Tag Team Effort! Nike Partners With U.S. Customs & Border Protection To Cut Down On Fake Swooshes Entering The U.S.

A woman wearing a mask passes by a Nike store in Beijing on Thursday, March 25, 2021. China's ruling Communist Party is lashing out at H&M and other clothing and footwear brands as it retaliates for Western sanctions imposed on Chinese officials accused of human rights abuses in the northwestern region of Xinjiang. (AP Photo/Ng Han Guan)

Nike and the U.S. Customs and Border Protection are joining forces against counterfeit goods that are entering the country, with the Swoosh company giving CBP some valuable technology to help out.

“Nike, Inc. is partnering with the U.S. Customs and Border Protection to help authenticate Nike, Inc. merchandise and prevent counterfeit products from entering the U.S,” a Nike spokesperson told Fox. 

The CBP seized 26,503 shipments containing goods last year that would have been worth $1.3 billion if they were legitimate. The goods include clothing, which makes up approximately 15% of those counterfeit goods; jewelry accounts for 12% and shoes for another 12%. 

The CBP website statement included: 

“Under its partnership with CBP, NIKE, Inc. is donating proprietary technology to aid in authenticating a variety of NIKE, Inc. merchandise and prevent counterfeit products from entering the United States.  CBP and NIKE, Inc. will test the tool at a limited number of international mail and express consignment facilities.”  
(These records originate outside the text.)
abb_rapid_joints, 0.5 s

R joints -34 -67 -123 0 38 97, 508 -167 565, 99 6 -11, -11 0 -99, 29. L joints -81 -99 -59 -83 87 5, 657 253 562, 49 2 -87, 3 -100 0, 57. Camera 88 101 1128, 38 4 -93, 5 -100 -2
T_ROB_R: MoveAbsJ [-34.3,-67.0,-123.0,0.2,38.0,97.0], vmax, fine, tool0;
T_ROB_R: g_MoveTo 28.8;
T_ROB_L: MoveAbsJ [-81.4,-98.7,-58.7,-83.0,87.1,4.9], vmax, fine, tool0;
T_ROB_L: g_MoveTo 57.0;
The CBP underscored the importance of maintaining a secure process in fighting the scammers. 

“As criminal organizations use proceeds from counterfeit sales to fund other illegal activity, our partnerships help strengthen our border security posture through innovation and resource optimization,” Diane Sabatino, deputy executive assistant commissioner of the CBP Office of Field Operations, said Thursday. 

And Nike has a personal stake in the game, as one might expect. The CBP seized more than 14,000 pairs of counterfeit Nike shoes in a shipment from China in 2019, according to the Customs and Border Protection. 

The Beaverton, Ore.-based mammoth company has become popular for counterfeiters, as those 14,000+ shoes seized in Los Angeles carried a value of $2,247,680 if they had been genuine. 

The huge shipment of footwear, which came from China, carried a “napkins” label to try to avoid interest from authorities.